Therefore, the amount of the inorganic filler is preferably at most
400 parts by weight, more preferably at most 200 parts by weight
relative to 100 parts by weight of the resin component in the
composition.
[0070] Accordingly, in the thermosetting resin composition that
comprises an epoxy compound, a bifunctional dihydrobenzoxazine
compound of formula (1) and an inorganic filler, the equivalent
ratio of the epoxy compound to the bifunctional dihydrobenzoxazine
compound is preferably 1/(0.1 to 20), and the amount of the
inorganic filler is preferably at most 400 parts by weight, more
preferably at most 200 parts by weight relative to 100 parts by
weight of the total of the epoxy compound and the bifunctional
dihydrobenzoxazine compound.
[0071] Thermally molding the thermosetting resin composition that
comprises the above-mentioned epoxy compound, bifunctional
dihydrobenzoxazine compound of formula (1) and inorganic filler
gives a thermosetting resin molding of the composition. For the
method for thermally molding it, referred to be the description
given herein above.
[0072] For the same reasons as those mentioned herein above for
their electric properties, the thermo setting resin moldings thus
obtained from the composition preferably have a dielectric constant
of at most 3.5 and a dielectric loss tangent of at most 0.015 at
23.degree. C. at 1 GHz.
[0073] When the thermosetting resin moldings are used for
electronic materials such as laminate boards, then it is desirable
that they are able to self-support and are relatively flexible, and
are not brittle. More specifically, it is desirable that they are
not broken even when they have received a force to such a degree
that they may be deformed by the force, and therefore they can be
used even in stress-bearing or moving parts. Accordingly, it is
desirable that the moldings have a Young's modulus at 23.degree. C.

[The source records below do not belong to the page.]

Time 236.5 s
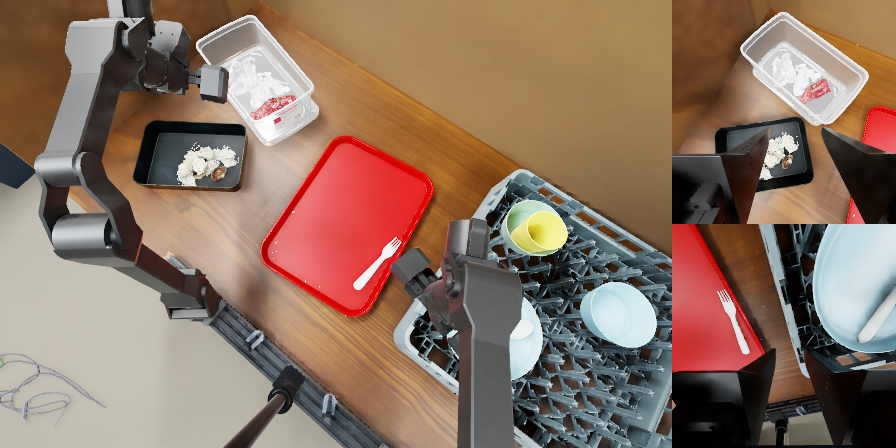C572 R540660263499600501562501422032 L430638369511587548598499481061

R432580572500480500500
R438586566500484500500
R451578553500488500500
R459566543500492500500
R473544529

from 0.5 to 5.5 GPa and an elongation at break at 23.degree. C.
from 2.0 to 40%.
[0074] Also if desired, the thermosetting resin composition of the
invention may contain both the curing agent for epoxy compound and
the inorganic filler. Accordingly, the composition of the type
comprises an epoxy compound, a bifunctional dihydrobenzoxazine
compound of formula (1), a curing agent for epoxy compound and an
inorganic filler, in which the equivalent ratio of epoxy
compound/bifunctional dihydrobenzoxazine compound/curing agent for
epoxy compound is preferably 1/(0.1 to 20)/(0 to 1.2), and the
amount of the inorganic filler is preferably at most 400 parts by
weight, more preferably at most 200 parts by weight relative to 100
parts by weight of the total of the epoxy compound, the
bifunctional dihydrobenzoxazine compound and the curing agent for
epoxy compound.
[0075] Thermally molding the thermosetting resin composition that
comprises the above-mentioned epoxy compound, bifunctional
dihydrobenzoxazine compound of formula (1) and inorganic filler
gives a thermosetting resin molding of the composition. For the
method for thermally molding it, referred to be the description
given herein above.
[0076] For the same reasons as those mentioned herein above for
their electric properties, the thermosetting resin moldings thus
obtained from the composition preferably have a dielectric constant
of at most 3.5 and a dielectric loss tangent of at most 0.015 at
23.degree. C. at 1 GHz.
[0077] When the thermosetting resin moldings are used for
electronic materials such as laminate boards, then it is desirable
that they are able to self-support and are relatively flexible, and
are not brittle. More specifically, it is desirable that they are
not broken even when they have received a force to such a degree
that they may be deformed by the force, and therefore they can be
used even in stress-bearing or moving parts. Accordingly, it is
desirable that the moldings have a Young's modulus at 23.degree. C.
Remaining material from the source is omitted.